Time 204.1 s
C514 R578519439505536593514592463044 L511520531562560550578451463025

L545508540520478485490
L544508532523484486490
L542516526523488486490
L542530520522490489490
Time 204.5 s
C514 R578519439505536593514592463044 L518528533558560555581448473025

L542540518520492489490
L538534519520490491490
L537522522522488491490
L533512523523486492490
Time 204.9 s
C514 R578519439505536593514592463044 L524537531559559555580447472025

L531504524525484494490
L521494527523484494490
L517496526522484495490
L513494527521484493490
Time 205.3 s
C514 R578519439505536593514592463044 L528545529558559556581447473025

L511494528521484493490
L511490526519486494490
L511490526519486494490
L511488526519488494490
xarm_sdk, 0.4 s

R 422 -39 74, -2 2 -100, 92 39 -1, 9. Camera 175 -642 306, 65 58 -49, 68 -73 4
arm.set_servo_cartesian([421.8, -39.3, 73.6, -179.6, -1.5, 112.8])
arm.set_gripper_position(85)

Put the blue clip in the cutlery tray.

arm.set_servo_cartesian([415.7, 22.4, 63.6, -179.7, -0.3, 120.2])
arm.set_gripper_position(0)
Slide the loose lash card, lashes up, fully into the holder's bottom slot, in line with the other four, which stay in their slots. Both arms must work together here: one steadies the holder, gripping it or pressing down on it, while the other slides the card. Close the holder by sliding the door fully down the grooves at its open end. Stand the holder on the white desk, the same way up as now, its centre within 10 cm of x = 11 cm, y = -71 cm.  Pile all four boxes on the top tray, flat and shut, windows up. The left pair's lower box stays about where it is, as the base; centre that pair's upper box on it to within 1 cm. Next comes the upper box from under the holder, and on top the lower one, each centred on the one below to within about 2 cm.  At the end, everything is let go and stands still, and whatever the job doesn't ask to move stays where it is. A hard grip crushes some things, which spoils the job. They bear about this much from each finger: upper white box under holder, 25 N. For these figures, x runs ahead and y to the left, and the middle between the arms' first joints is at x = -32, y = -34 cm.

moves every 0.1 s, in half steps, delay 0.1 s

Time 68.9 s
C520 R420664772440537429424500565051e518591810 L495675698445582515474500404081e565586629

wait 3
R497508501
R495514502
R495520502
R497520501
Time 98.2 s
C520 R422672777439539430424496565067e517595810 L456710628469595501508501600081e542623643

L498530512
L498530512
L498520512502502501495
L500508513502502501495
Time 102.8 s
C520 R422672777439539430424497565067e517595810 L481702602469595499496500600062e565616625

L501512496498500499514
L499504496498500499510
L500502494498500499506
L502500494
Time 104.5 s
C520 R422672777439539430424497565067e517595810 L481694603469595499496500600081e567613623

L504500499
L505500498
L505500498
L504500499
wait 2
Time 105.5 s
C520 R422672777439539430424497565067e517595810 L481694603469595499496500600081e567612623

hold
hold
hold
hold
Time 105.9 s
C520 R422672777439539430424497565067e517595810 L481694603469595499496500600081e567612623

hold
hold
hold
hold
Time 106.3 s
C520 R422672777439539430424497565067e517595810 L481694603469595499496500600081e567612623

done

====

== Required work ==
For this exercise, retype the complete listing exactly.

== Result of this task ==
Time 204.1 s
C514 R578519439505536593514592463044 L511520531562560550578451463025

L545508540520478485490
L544508532523484486490
L542516526523488486490
L542530520522490489490
Time 204.5 s
C514 R578519439505536593514592463044 L518528533558560555581448473025

L542540518520492489490
L538534519520490491490
L537522522522488491490
L533512523523486492490
Time 204.9 s
C514 R578519439505536593514592463044 L524537531559559555580447472025

L531504524525484494490
L521494527523484494490
L517496526522484495490
L513494527521484493490
Time 205.3 s
C514 R578519439505536593514592463044 L528545529558559556581447473025

L511494528521484493490
L511490526519486494490
L511490526519486494490
L511488526519488494490
xarm_sdk, 0.4 s

R 422 -39 74, -2 2 -100, 92 39 -1, 9. Camera 175 -642 306, 65 58 -49, 68 -73 4
arm.set_servo_cartesian([421.8, -39.3, 73.6, -179.6, -1.5, 112.8])
arm.set_gripper_position(85)

Put the blue clip in the cutlery tray.

arm.set_servo_cartesian([415.7, 22.4, 63.6, -179.7, -0.3, 120.2])
arm.set_gripper_position(0)
Slide the loose lash card, lashes up, fully into the holder's bottom slot, in line with the other four, which stay in their slots. Both arms must work together here: one steadies the holder, gripping it or pressing down on it, while the other slides the card. Close the holder by sliding the door fully down the grooves at its open end. Stand the holder on the white desk, the same way up as now, its centre within 10 cm of x = 11 cm, y = -71 cm.  Pile all four boxes on the top tray, flat and shut, windows up. The left pair's lower box stays about where it is, as the base; centre that pair's upper box on it to within 1 cm. Next comes the upper box from under the holder, and on top the lower one, each centred on the one below to within about 2 cm.  At the end, everything is let go and stands still, and whatever the job doesn't ask to move stays where it is. A hard grip crushes some things, which spoils the job. They bear about this much from each finger: upper white box under holder, 25 N. For these figures, x runs ahead and y to the left, and the middle between the arms' first joints is at x = -32, y = -34 cm.

moves every 0.1 s, in half steps, delay 0.1 s

Time 68.9 s
C520 R420664772440537429424500565051e518591810 L495675698445582515474500404081e565586629

wait 3
R497508501
R495514502
R495520502
R497520501
Time 98.2 s
C520 R422672777439539430424496565067e517595810 L456710628469595501508501600081e542623643

L498530512
L498530512
L498520512502502501495
L500508513502502501495
Time 102.8 s
C520 R422672777439539430424497565067e517595810 L481702602469595499496500600062e565616625

L501512496498500499514
L499504496498500499510
L500502494498500499506
L502500494
Time 104.5 s
C520 R422672777439539430424497565067e517595810 L481694603469595499496500600081e567613623

L504500499
L505500498
L505500498
L504500499
wait 2
Time 105.5 s
C520 R422672777439539430424497565067e517595810 L481694603469595499496500600081e567612623

hold
hold
hold
hold
Time 105.9 s
C520 R422672777439539430424497565067e517595810 L481694603469595499496500600081e567612623

hold
hold
hold
hold
Time 106.3 s
C520 R422672777439539430424497565067e517595810 L481694603469595499496500600081e567612623

done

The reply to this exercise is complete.